突然降り出した雨の中、いきなり車の前に現れた若い女性マヤを、6人は森の中の屋敷まで送り届けることになります。屋敷に到着して帰ろうとする6人を、母に紹介したいと無理矢理に屋敷の中へと誘うマヤ・・・実は、この屋敷に住むのは、不老不死のために人肉を食う一族であったのです!屋敷の女主人のダラは、マヤの母親とは思えないほど若々しく、二人いる息子たちは、まったく似ていなくて、兄はデブで無口、弟は冷たいハンサム・・・母親ダラは、娘を送り届けてくれたお礼に、ぜひ夕食をごちそうしたいと6人を引き止めるのです。勿論、この段階では観客には、彼らが何者かであるとか、殺す目的は何かなど、まったく分からないのですが・・・この家族は見てからにして怪し過ぎます!

ここからネタバレを含みます。



食事に薬を盛られて眠ってしまった彼ら(ラディア、エコ、ジミー)は、気がつくと倉庫のような部屋に縛られて拘束されています。別室では男友達のアラムが手術台に縛られており、デブの兄によって首をチェーンソーであっさり切られて殺されてしまいます。ここら辺のくだりは、あきらかに「悪魔のいけにえ」や「ホステル」シリーズを思い起こさせます。ヒロインの妹ラディアは、危機一髪のところデブの兄に逆襲して、逃げることに成功するわけですが・・・ここからは、血みどろになるばかりではなく、顔じゅうボッコボッコの腫れ上がるまで、壮絶な事態が待ち構えております。

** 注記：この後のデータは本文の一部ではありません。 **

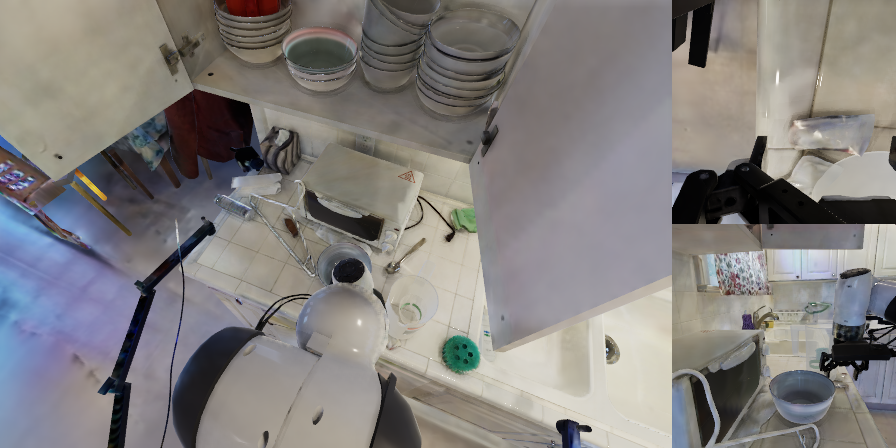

さて・・・アジと身重のアストリッドは別々に拘束されてしまっているのですが・・・何とか逃げ込んだ屋敷の一室で、アスリッドは出産するというトンデモナイ事態になってしまいます!どうやら、女主人から出産を促進する薬を盛られたようなのです。血みどろの状態でアスリッドは何とか男の子を産み落とすのですが・・・勿論、赤ん坊は女主人ダラによって持ち去られてしまいます。「屋敷女」以来、妊婦に対する暴力描写が世界的に解禁されてしまったようなところがあって・・・「ムカデ人間2」でも、「ドリームホーム」でも、「セルビアン・フィルム」でも、妊婦はいたぶれまくってます。スプラッター描写の耐性が高いボクでも、妊婦への暴力シーンというのは耐えられません。ショッキングさを追求して、行き着いた先が”妊婦”なのでしょうか?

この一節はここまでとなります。